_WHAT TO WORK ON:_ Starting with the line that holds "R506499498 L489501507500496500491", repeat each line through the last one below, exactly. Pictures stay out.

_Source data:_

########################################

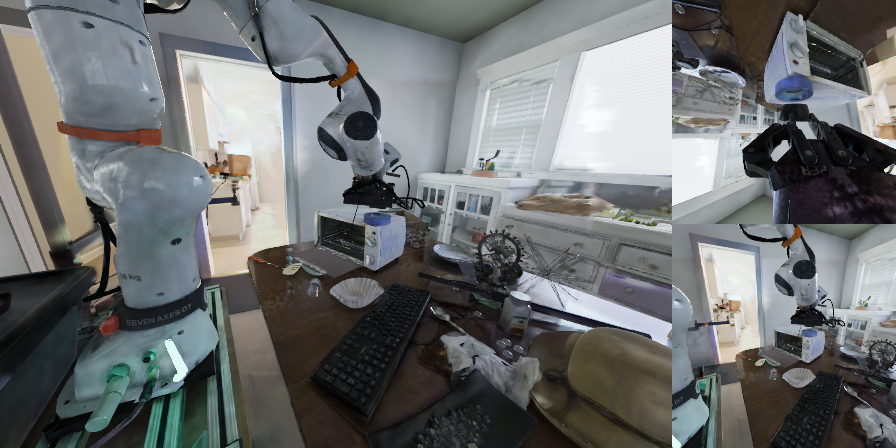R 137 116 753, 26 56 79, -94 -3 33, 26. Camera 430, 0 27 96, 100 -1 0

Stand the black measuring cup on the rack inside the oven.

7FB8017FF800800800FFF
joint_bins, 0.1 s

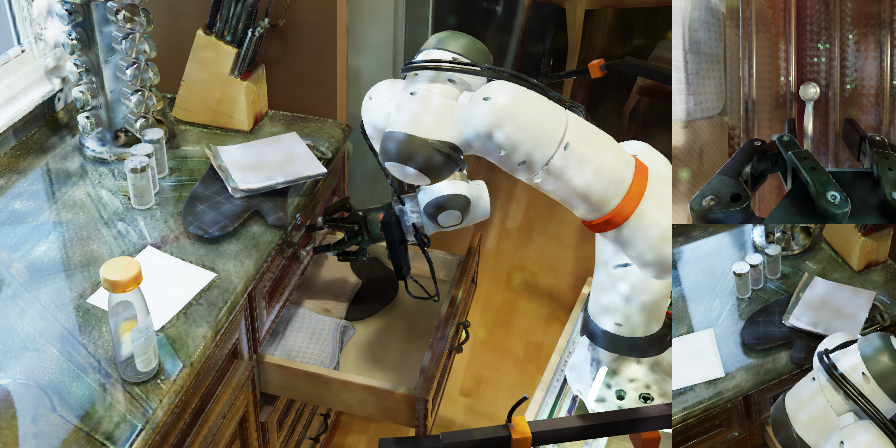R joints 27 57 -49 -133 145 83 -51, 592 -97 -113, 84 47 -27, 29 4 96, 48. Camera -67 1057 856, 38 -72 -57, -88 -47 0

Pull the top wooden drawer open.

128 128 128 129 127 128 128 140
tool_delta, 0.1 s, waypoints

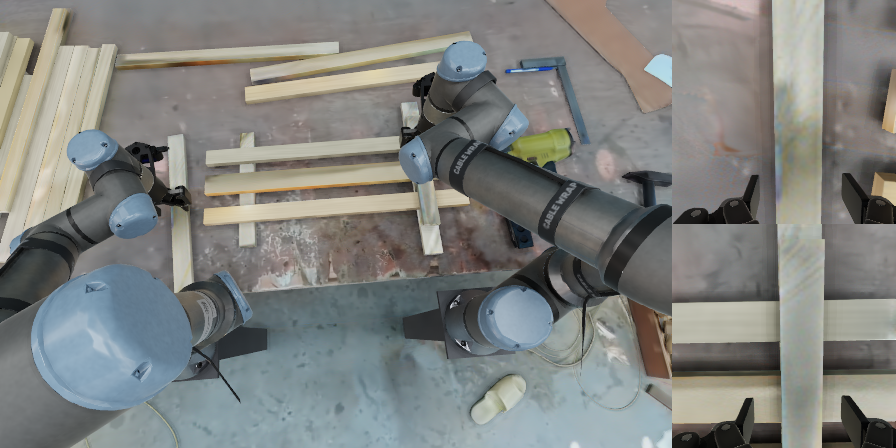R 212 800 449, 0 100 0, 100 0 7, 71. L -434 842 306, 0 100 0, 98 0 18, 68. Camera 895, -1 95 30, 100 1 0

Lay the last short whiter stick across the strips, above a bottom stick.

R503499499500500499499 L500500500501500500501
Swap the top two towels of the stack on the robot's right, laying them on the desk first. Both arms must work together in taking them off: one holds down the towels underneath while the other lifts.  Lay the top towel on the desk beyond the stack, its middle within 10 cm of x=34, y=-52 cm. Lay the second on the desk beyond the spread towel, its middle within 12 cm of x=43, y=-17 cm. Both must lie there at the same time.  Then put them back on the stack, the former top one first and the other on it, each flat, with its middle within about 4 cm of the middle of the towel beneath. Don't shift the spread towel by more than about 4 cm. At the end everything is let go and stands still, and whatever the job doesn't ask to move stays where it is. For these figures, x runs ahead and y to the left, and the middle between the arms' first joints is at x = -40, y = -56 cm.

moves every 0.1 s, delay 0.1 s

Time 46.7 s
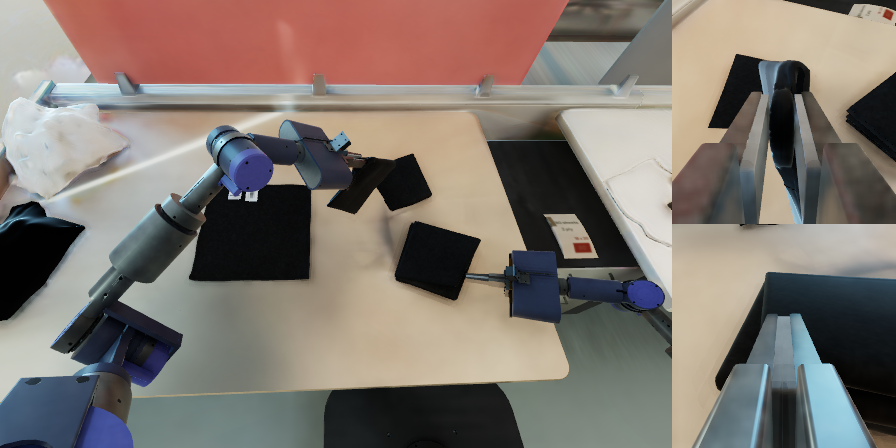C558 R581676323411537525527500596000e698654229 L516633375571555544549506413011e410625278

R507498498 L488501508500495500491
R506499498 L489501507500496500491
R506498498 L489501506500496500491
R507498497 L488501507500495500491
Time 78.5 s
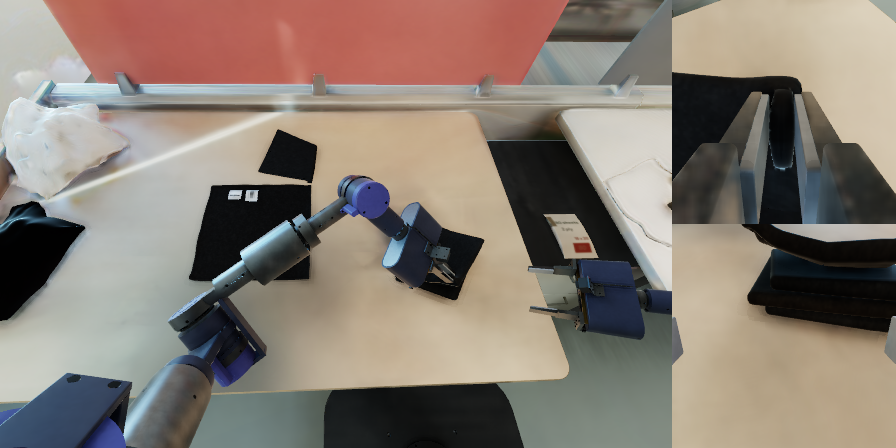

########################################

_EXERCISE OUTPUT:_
R506499498 L489501507500496500491
R506498498 L489501506500496500491
R507498497 L488501507500495500491
Time 78.5 s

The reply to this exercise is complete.